Los sueños son cuentos que nos contamos para sobrevivir. Casi todos mis libros hablan de esos sueños. Si los catalogamos como basura, entonces la basura es una fuente esencial de la vida. Porque como los sueños, la basura nos cuenta historias: historias caóticas, descartadas, que preferiríamos no reconocer. Voy a dar un ejemplo. El otro día, cansado después de un día largo, me senté a ver un documental en televisión. El tema eran las ranas. Para ser más preciso, el narrador (¿por qué será que en los documentales la voz narrativa es siempre, o casi siempre, masculina?) hablaba de una sustancia que hay en la naturaleza, un desperdicio que vomitan las cañerías de grandes corporaciones internacionales, que fuerza una mutación monstruosa en ciertas especies de anfibios, sobre todo en las ranas. El descubrimiento ocurrió hace más de una década, cuando un grupo de estudiantes de preparatoria, en una salida al campo para estudiar el hábitat de un tipo de rana, descubrieron que una enorme cantidad de especímenes tenían cinco y hasta seis ancas. Las ancas añadidas les surgían del vientre o de otra anca. Un equipo científico se propuso entonces explicar el fenómeno.

En la pantalla vi muchas ranas horripilantes. Era una visión apocalíptica. Estamos acostumbrados a un modelo de la realidad: la lluvia cae de arriba abajo, el fuego desprende calor, el teléfono suena primero y luego respondemos. El atropello de ese orden nos angustia y lo describimos como apocalíptico.
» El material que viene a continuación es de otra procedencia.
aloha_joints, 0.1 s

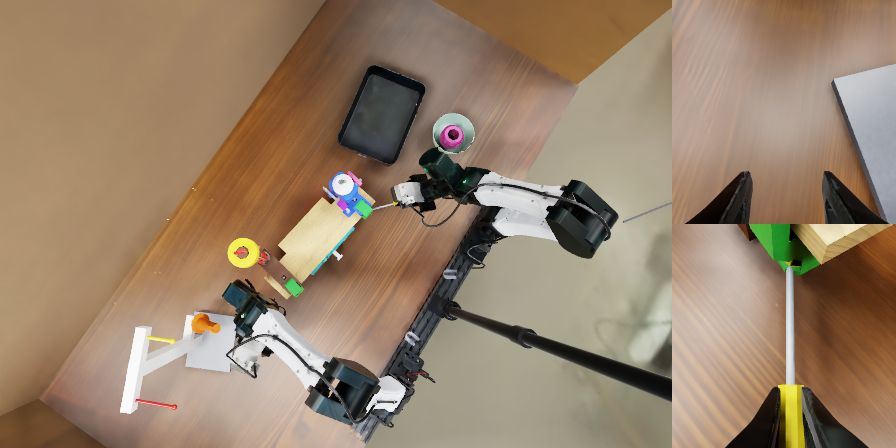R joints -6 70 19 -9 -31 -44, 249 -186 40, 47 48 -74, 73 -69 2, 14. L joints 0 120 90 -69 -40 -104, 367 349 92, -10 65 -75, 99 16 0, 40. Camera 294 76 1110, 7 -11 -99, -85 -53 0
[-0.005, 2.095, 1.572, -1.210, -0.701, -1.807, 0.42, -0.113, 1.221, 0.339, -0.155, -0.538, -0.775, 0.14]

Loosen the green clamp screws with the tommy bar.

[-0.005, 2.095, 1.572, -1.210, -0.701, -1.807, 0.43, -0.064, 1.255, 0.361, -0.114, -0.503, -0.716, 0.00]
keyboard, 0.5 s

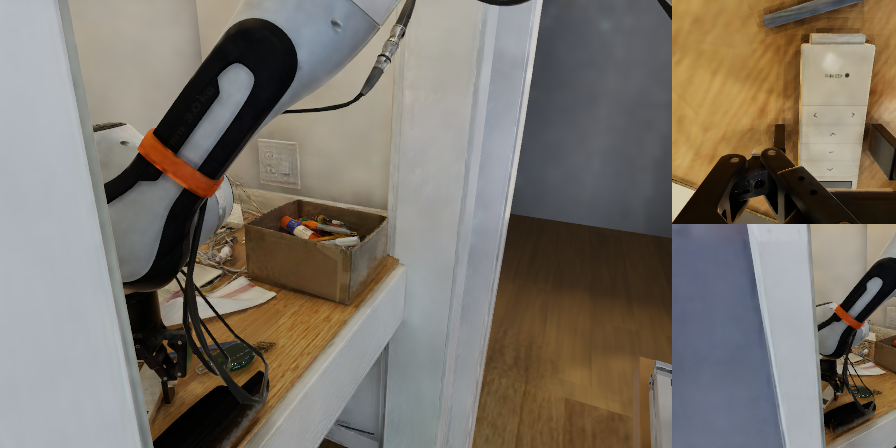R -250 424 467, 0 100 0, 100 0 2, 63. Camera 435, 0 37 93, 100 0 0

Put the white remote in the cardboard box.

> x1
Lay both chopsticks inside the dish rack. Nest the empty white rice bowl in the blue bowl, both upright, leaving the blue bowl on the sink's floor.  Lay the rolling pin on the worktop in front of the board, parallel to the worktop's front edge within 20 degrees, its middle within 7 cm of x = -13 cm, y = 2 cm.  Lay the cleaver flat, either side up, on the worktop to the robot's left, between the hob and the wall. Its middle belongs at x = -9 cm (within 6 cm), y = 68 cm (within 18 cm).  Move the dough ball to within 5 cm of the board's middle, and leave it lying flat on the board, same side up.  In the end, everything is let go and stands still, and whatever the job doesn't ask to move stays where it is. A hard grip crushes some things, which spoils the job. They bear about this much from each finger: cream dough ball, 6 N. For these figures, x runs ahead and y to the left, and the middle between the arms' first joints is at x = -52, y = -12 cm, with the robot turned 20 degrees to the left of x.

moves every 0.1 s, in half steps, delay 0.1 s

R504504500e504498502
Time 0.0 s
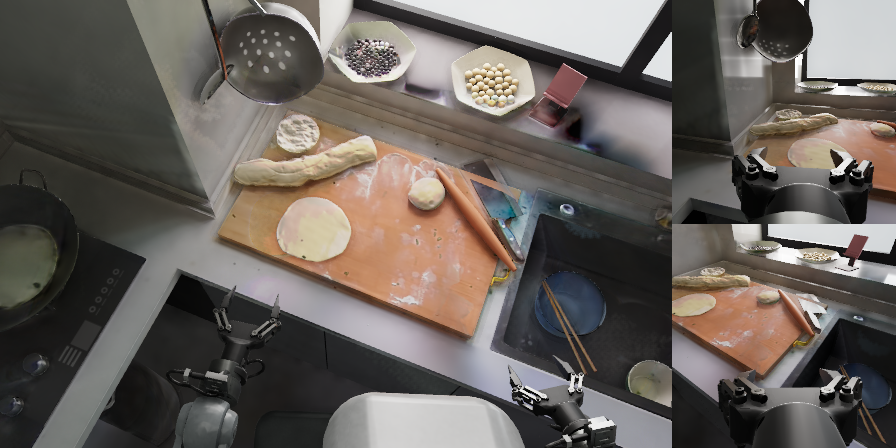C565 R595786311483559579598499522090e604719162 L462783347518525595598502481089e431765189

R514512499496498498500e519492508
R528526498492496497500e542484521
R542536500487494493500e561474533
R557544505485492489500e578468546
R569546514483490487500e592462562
Una rana con seis ancas es una aberración. ¿Es también una basura? En el documental, el grupo científico, luego de juntar una docena de especímenes y estudiarlos, los echó al cesto. Su curiosidad había sido satisfecha, así que las ranas merecían el olvido. A mí la imagen de esos científicos descartando esos adefesios debió impactarme porque esa noche soñé que tenía una pierna extra que me surgía en la zona del estómago. Me desperté sudoroso.

Quiero terminar con otra confesión, esta vez sobre la muerte. No le temo al acto de morir –espero que sea rápido– pero sí a que mi cuerpo termine en la basura. Soy judío y las reglas mortuorias en la tradición judía son sumamente estrictas. La cremación está prohibida y a los suicidas les está vedado un sitio en el cementerio. El día que muera sé que alguien lavará mi cuerpo, como es la costumbre, lo envolverá en una mortaja blanca. Y luego seré enterrado. No sé de dónde viene el miedo a convertirme en basura. No puedo negarlo. Quizás tenga que ver con el imán que para mí representan los basurales.